The words hit harder than I want them to. Because part of me knows exactly why he’s saying it now. Why the bitterness has that extra edge. It isn’t just Mikhail. It isn’t just command. It’s everything else wrapped around it. Delilah. The fact that she came back from the dark and I stayed beside her. The fact that I’m fighting like hell to keep her human while deciding he doesn’t get the same chance inside uniform.
“You’re fine with Delilah having nightmares,” he says, and there it is, raw and ugly and finally honest. “With her spiraling. With her freezing up. But I cross one line and I’m done?”
There it is.
Jealousy. Raw and ugly and unspoken until now.
“She’s healing,” I say.
“So am I!”
“Not like this.”
He gestures wildly, blood-specked wraps flashing in the harsh lights. “So what? She gets sympathy and I get a pink slip?”
“She didn’t murder a captive,” I snap.
He flinches.
Just barely.
But I see it. The hit landed.
“You’re choosing her,” he mutters.
The words land heavier than he meant them to. Maybe heavier than I can let them without telling him something worse.
I inhale slowly. “This isn’t about her.”
“Bullshit.”
“This is about trust,” I say. “And you broke it.”

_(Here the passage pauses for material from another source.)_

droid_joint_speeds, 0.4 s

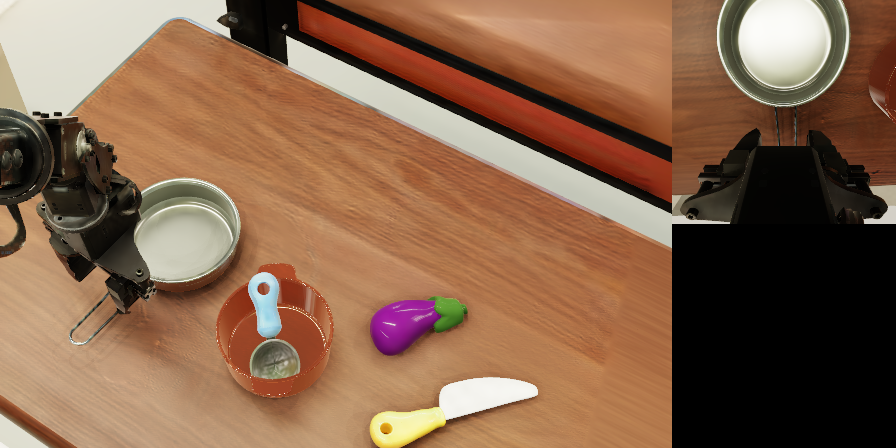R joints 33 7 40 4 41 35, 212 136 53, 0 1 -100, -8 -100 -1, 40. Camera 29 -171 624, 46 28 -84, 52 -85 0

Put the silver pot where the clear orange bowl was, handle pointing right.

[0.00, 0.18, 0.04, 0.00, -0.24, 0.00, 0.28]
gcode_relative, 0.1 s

He stares at the floor. Breathing hard. Sweat sliding down his neck. The bag behind him finally stills.
“You think I wanted to do it?” he asks quietly.
My anger wavers.
Just a little.
Because no, I don’t think he wanted it. I think he needed it in the ugliest, most final way a man like him knows how to need anything. I think he looked at Mikhail and saw every wound that never closed, every scream he couldn’t stop, every person who didn’t come back whole. I think he made one choice and then another and then none at all.
“I think you didn’t stop yourself,” I reply.
Silence.
The kind that follows a truth neither of us can argue with.
The bag creaks softly behind him.
“When did I become disposable?” he asks.
The question hits so clean it almost makes me dizzy. It strips all the anger out of the room for a second and leaves only the thing underneath it. Fear. Exhaustion. Hurt so old it learned how to wear sarcasm as armor.
“You didn’t,” I say immediately. “You became someone I’m scared for.”
He laughs again. This time it cracks halfway through. “Great. That’s comforting.”